On Mon, 2007-01-22 at 20:48 -0600, Larry Garfield wrote:
And right there you lose the ability to treat a node as "just a node", because the node data is so spread out. You can't easily "find all nodes created after time X", because there's n different tables you have to search.
I think I would tend to disagree. Yes, you need to load from the database a definition of each node type. However, you only have to do that once per node type, not once per transaction. Once you have that type definition in memory, you can build a single query for your node operation, regardless of how many tables the node data are spread out among.
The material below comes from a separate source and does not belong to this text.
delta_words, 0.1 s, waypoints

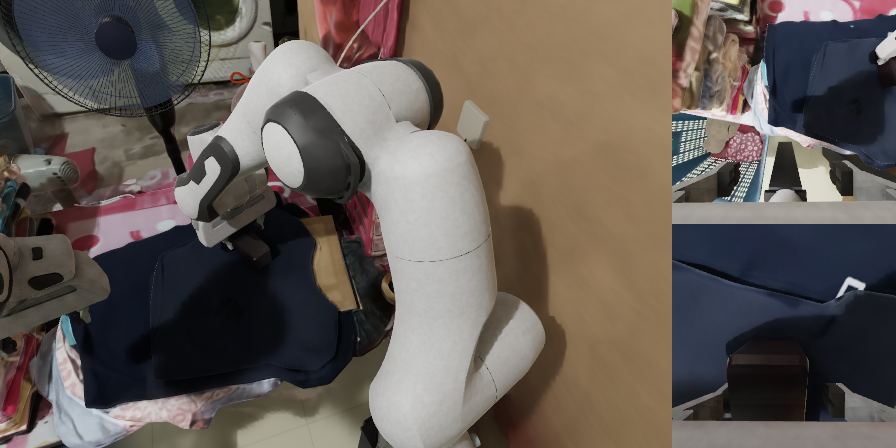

I'll offer a refinement of my previous example for illustration: function retrieve_newer($nodetype, $cutoff_datetime, $comparison='>=') { $querytext = 'SELECT * FROM node_'. $nodetype. ' '; $jointype = 'INNER'; foreach( list_type_components($nodetype) AS $comp) { $querytext .= "$jointype JOIN typecomp_$comp ON node_$nodetype.node_id = typecomp_$comp.node_id". ' '; } /* etc. */ return $resultset; } The developer/user never needs to know about the table structure. All he needs to know is the type identifier, or even just a type component identifier. For SELECTing node data, he gets all the fields together, and when he refers to $mynode[component_name][field_name] he'll get the fields he wants. The only way he wouldn't is if he asked for the wrong node type, and that's hard to do in this example. (As I mentioned previously, you would never even want a node's data without having at least partial knowledge of its type.) So, we'll have *at most* one query per node operation--less with lists of nodes--plus one query per node type per bootstrap. (We may be able to eliminate the latter. I'm about to post a proposed module loading scheme that could reduce or eliminate those.) Now, this does imply a separate query for each node type in any list of nodes. I think maybe we could work to improve even that with the right join setup, but even if I'm wrong, one query per node type ain't so bad.
And of course, I'm seeing a trend toward more CCK-esque nodes, which means fields get split out into separate tables to allow for richer data types and multi-value fields. That complicates things in an entirely different way.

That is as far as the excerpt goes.